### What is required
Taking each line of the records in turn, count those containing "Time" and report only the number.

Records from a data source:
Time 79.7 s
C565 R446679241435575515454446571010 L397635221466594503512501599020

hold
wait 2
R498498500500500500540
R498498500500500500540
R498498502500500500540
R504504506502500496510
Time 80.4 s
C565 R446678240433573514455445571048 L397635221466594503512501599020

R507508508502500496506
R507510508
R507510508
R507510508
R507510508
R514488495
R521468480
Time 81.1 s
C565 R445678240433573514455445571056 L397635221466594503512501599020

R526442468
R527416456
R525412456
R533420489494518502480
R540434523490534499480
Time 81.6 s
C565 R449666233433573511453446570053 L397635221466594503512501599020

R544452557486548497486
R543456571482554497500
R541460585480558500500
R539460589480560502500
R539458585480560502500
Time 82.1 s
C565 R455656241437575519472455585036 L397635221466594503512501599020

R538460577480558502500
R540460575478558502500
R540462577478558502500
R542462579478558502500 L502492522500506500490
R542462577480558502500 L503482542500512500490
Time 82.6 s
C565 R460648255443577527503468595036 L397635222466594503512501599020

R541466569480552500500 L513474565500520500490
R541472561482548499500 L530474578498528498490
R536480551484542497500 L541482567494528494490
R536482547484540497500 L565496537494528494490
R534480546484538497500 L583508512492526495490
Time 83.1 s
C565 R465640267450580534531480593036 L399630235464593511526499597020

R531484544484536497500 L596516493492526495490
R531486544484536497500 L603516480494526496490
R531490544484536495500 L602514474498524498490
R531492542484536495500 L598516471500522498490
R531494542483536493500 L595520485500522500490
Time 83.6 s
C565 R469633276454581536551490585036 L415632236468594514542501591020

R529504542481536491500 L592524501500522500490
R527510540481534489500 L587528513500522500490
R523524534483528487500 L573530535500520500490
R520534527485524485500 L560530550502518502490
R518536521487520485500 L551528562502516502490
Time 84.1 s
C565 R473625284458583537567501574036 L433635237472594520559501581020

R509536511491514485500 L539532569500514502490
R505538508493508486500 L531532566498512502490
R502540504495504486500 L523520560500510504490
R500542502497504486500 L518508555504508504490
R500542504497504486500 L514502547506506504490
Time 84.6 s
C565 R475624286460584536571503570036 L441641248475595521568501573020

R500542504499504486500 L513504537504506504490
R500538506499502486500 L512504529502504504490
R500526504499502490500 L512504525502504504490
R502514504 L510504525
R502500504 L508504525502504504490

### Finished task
10